Friday, October 6, 2017

Wheels in Motion, Wheels at Rest

 There are times when I have to say that I wait for Friday evenings, if not because they give me more time to rest from a hectic work week. I wonder, is this 'looking forward' to a day of rest perhaps a sign of not being present? Shouldn't I be completely content in the moment, regardless of whether I am busy or am resting, or what day of week it is?
  I think that in a sense the mind doesn't need to move when there is so much going on. In fact, the 'so much going on' is just a kind of trick that the mind plays: seeing everything that needs to be done as one big agglomeration, rather than seeing the individuals moments.

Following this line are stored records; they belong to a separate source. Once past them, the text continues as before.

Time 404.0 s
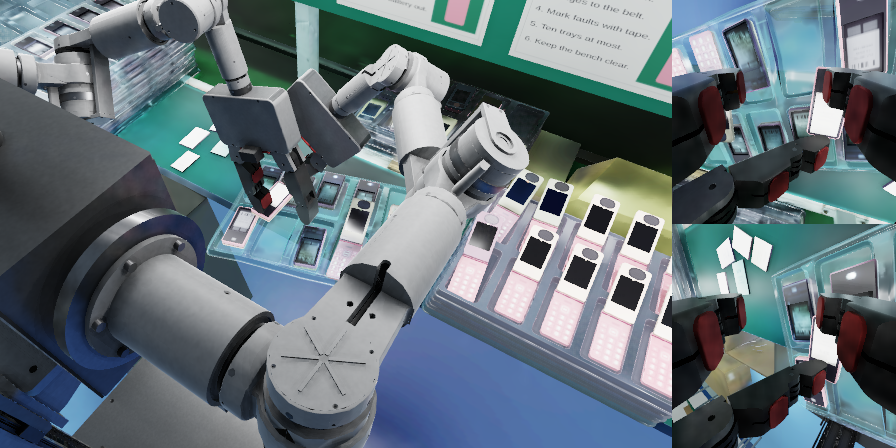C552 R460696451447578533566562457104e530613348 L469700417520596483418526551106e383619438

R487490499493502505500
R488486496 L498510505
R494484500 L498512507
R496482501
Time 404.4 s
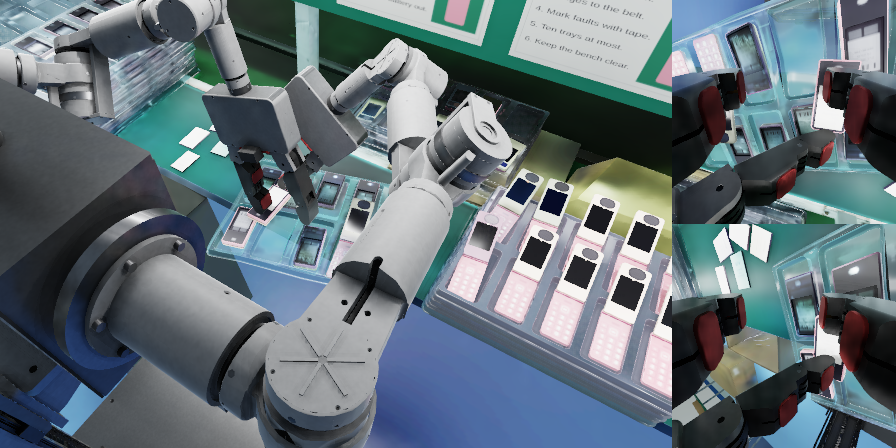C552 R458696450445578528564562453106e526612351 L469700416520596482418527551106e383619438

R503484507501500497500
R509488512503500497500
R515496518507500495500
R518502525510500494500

It reminds me of the time when a sandwich shop I often go to would advertise on its napkins the average total number of tomatoes a person eats per year, and of course, that number is quite astronomical. But is the number truly meaningful? It isn't to most people, because we are describing a kind of grand total that cannot be directly experienced anyway.

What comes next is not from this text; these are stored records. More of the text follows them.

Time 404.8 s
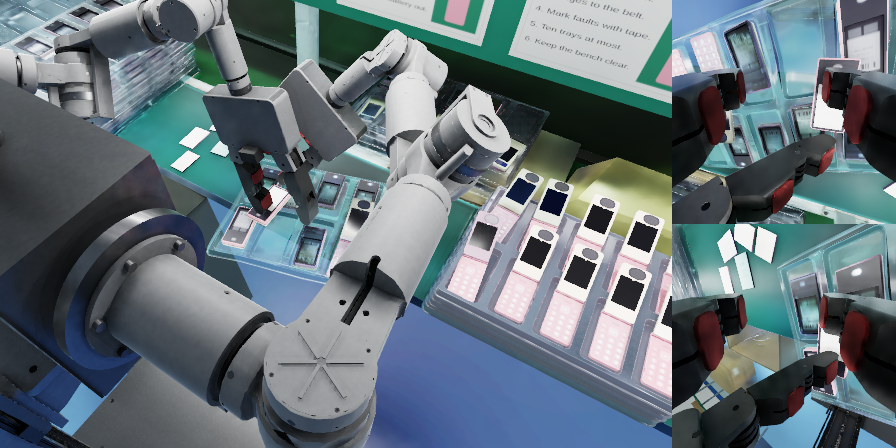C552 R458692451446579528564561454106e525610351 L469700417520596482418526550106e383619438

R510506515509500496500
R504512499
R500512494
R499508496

   On Thursday evenings, just before I lead the guided meditation downtown, I often feel quite tired from the work day, and I have from time to time asked myself, "how do I prepare for this moment, standing in front of everyone and guiding this exercise?" At one time, I felt compelled to create an atmosphere before entering the room, almost like 'putting on an air' of peacefulness. These days, I fall asleep on the subway, and by the time I have eaten and set up the cushions for the Thursday meditation, I have forgotten what or how to prepare! In that moment, I am simply that moment, and there isn't anything else I can do to prepare. And lately, I have been okay with this, because I consider myself to be participating in the process of settling the mind as much as the others in the group.
     I have sometimes felt that having a lot of things to do can be a curse to the sense of self, especially the one that needs to be prepared for everything, including all its grand entrances and exits, as well as the dire need to be in control as much as possible. But from the perspective of present moment, busy is good, because it takes away the pretention of always being prepared. As much as we do need to prepare, there is always a margin for just being, and responding to the uncertainty of this moment. When I let go of 'always having to be prepared', what is left is a kind of reasonable attitude: I will prepare enough to show up, but there is no need for me to put on any special airs, or pretend that there is a self that is completely in control of everything that unfolds.